Oops! Bu görüntü içerik kurallarımıza uymuyor. Yayımlamaya devam etmek için görüntüyü kaldırmayı ya da başka bir görüntü yüklemeyi deneyin.

*

Tanık olmak istemediğim anlara tanık olmak yoruyordu beni. Aren'e sımsıkı sarılamamak da yoruyordu. Şimdi karşımda Aren böyle mutsuz dururken ona sarılamamak o kadar zoruma gidiyordu ki... Niye sarılamıyordum? Artık birçok şeyi aşmıştık. Cesaretsiz de değildim eskisi kadar. Ama aramızdaki o boşluğu aşıp da ona sarılamıyordum. Bu beni çok kötü hissettiriyordu.

Az önce Enes, Aren'den ayrılıp burayı terk etmişti. Derneğin bahçesinin dışındaydık. Tekrar içeriye girmeye korkuyordum.

Büşra ne durumdaydı? Kim bilir ne çok üzülmüştü. Sevdiği adam, onu sevdiğini öğrenmiş ve resmen kaçmıştı. Acısını bedenimde hissediyordum.

Ben şimdi Büşra'ya mı üzüleyim, hiçbir suçu olmadığı halde kendini suçlu bulan Enes'e mi, hem öz hem de manevi kardeşine üzülen Aren'e mi?
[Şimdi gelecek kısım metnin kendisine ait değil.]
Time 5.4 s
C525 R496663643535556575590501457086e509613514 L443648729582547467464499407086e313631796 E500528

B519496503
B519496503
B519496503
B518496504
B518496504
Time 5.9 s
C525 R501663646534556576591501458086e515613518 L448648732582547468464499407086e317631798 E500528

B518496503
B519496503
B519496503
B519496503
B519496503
Ya da sevdiği adama gidip sarılamayan kendime mi?

Zorlukla birkaç adım atıp Aren'e yaklaştım. O da bir adım attı. "Aren." dediğimde gözlerime baktı. "Ne olacak şimdi?" diye sordu. Bir şey diyemedim. Ne olacağını ben de bilmiyordum ki. "Büşra çok üzülecek. Enes de üzüldü. Onların üzülmesini engelleyemem mi?"
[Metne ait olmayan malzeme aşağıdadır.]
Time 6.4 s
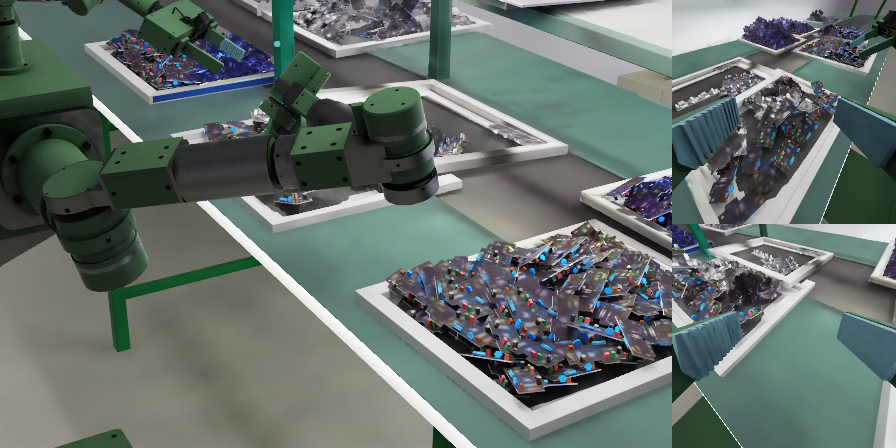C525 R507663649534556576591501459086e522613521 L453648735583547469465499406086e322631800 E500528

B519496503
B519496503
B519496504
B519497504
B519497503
Sorusuna karşılık burukça tebessüm ettim. "Onların acısını dindirebilmek yine onların elinde Aren. Ne sen ne de bir başkası bir şey yapabilir."

Nefesini uzun uzun verdi. Gözlerini kapatarak soluğunu içine çekti. Aren'in böyle üzülmesine dayanamazdım ki ben. "Kendini bu kadar çok üzersen ben de üzülürüm ama." diye üzgün bir sesle konuştum. Gözleriyle yüzümü taradı. "Onların acısını ben de hissediyorum. Ama biz nasıl yardımcı olacağız ki?"

Ben seni severken kimse bana yardımcı olmadı. Kimse senin bir bakışının verdiği mutluluğu veremedi bana.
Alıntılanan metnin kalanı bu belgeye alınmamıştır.